Music of the Spheres
In his Harmonices Mundi of 1619, Johannes Kepler wrote, “The heavenly motions are nothing but a continuous song for several voices, to be perceived by the intellect, not by the ear; a music which, through discordant tensions, through syncopations and cadenzas as it were, progresses toward certain pre-designed six-voiced cadences, and thereby sets landmarks in the immeasurable flow of time.” In 1979 Yale geologist John Rodgers and musician Willie Ruff scaled up the frequencies of the planetary orbits into the range of human hearing so that Kepler’s “harmony of the world” could become audible:
Mercury, as the innermost planet, is the fastest and the highest pitched.

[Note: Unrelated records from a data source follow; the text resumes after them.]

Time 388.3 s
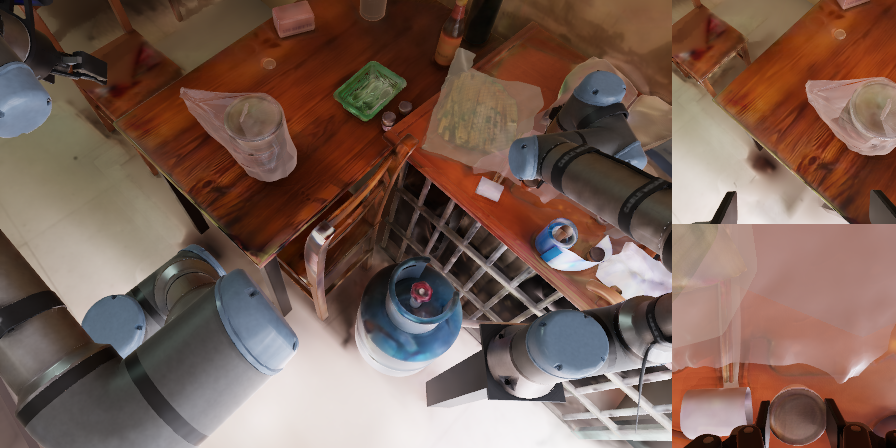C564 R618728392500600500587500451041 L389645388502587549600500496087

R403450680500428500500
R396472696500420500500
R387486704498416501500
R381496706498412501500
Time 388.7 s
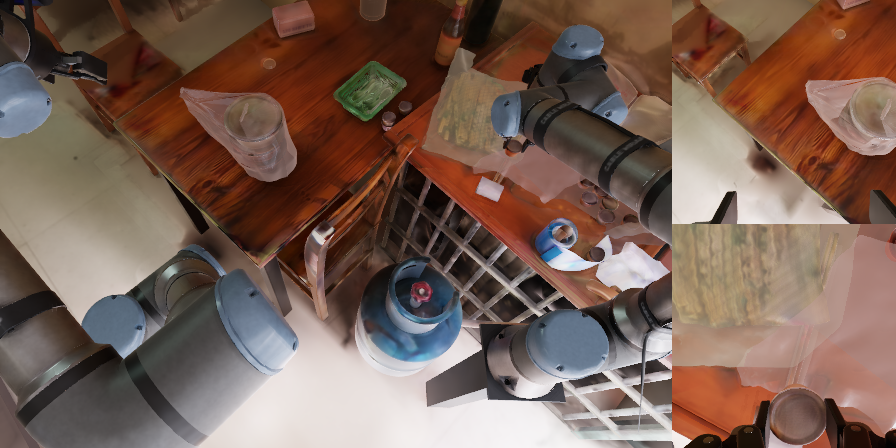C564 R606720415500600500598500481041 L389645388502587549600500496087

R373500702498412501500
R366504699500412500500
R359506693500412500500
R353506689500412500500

It has a very eccentric orbit (as planets go), which it traverses in 88 days; its song is therefore a fast whistle, going from the E above the piano (e′′′′′) down more than an octave to about C# (c#′′′′) and back, in a little over a second. Venus and Earth, in contrast, have nearly circular orbits. Venus’s range is only about a quarter tone, near the E next above the treble staff (e′′′); Earth’s is about a half tone, from G (g′′) to G# at the top of that staff. … Next out from Earth is Mars, again with an eccentric orbit … it ranges from the C above middle C (c′′) down to about F# (f#′) and back, in nearly 10 seconds. The distance from Mars to Jupiter is much greater than that between the inner planets … and Jupiter’s song is much deeper, in the baritone or bass, and much slower. It covers a minor third, from D to B (D to B1) just below the bass staff. Still farther out and still lower is Saturn, only a little more than a deep growl, in which a good ear can sometimes hear the individual vibrations. Its range is a major third, from B to G (B2 to G2), the B at the top being just an octave below the B at the bottom of Jupiter’s range. Thus the two planets together define a major triad, and it may well have been this concord … that made Kepler certain he had cracked the code and discovered the secret of the celestial harmony.

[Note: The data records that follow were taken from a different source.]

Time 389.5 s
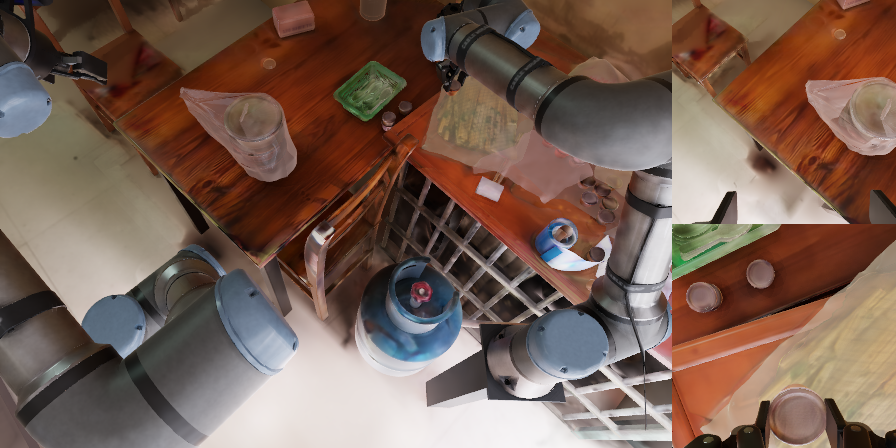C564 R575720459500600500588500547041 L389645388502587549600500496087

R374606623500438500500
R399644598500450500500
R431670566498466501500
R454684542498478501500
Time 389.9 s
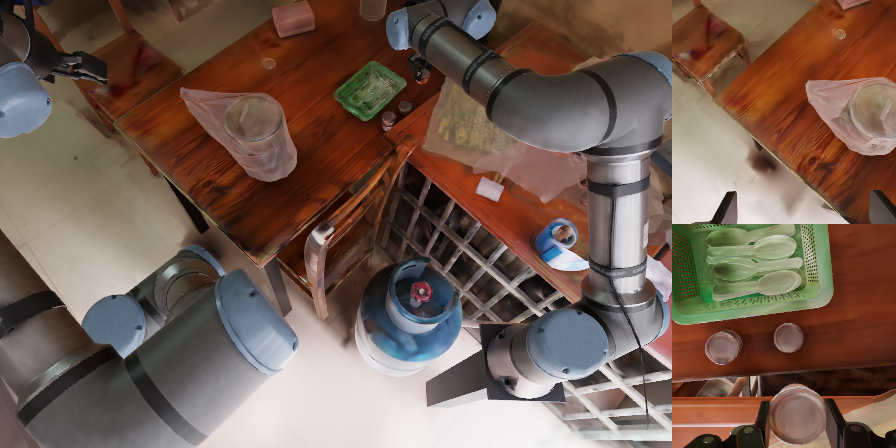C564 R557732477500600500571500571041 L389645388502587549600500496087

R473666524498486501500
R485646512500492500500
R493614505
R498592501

(The outer planets, discovered after Kepler’s time, are represented here with rhythmic beats.) “The Earth sings Mi, Fa, Mi,” Kepler wrote. “You may infer even from the syllables that in this our home misery and famine hold sway.”
(John Rodgers and Willie Ruff, “Kepler’s Harmony of the World: A Realization for the Ear,” American Scientist 67:3 [May-June 1979], 286-292.)
Kettle Logic
In The Interpretation of Dreams, Freud recalls “the defensive argument of a man who was accused by his neighbour of having returned a kettle to him in a damaged condition”:
In the first place, he said, he had returned the kettle undamaged; in the second, it already had holes in it when he borrowed it; and thirdly, he had never borrowed the kettle from his neighbour at all.
“But so much the better,” Freud notes. “If even one of these three methods of defence is recognised as valid, the man must be acquitted.”
More Dream Poetry
Lewis Carroll and Alfred, Lord Tennyson, became improbable acquaintances in the 1850s, a few years before Carroll published Alice’s Adventures in Wonderland. The young author sent a letter to his cousin, May 11, 1859, after one memorable visit to the laureate:
Tennyson told us that often on going to bed after being engaged on composition he had dreamed long passages of poetry (‘You, I suppose,’ turning to me, ‘dream photographs?’) which he liked very much at the time, but forgot entirely when he woke. One was an enormously long one on fairies, where the lines from being very long at first gradually got shorter and shorter, till it ended with fifty or sixty lines of two syllables each! The only bit he ever remembered enough to write down was one he dreamed at ten years old, which you may like to possess as a genuine unpublished fragment of the Laureate, though I think you will agree with me that it gives very little indication of his future poetic powers:—
May a cock-sparrow
Write to a barrow?
I hope you’ll excuse
My infantine muse.
(Lewis Carroll, “A Visit to Tennyson,” Strand, June 1901. See Pillow Verse and Night Work.)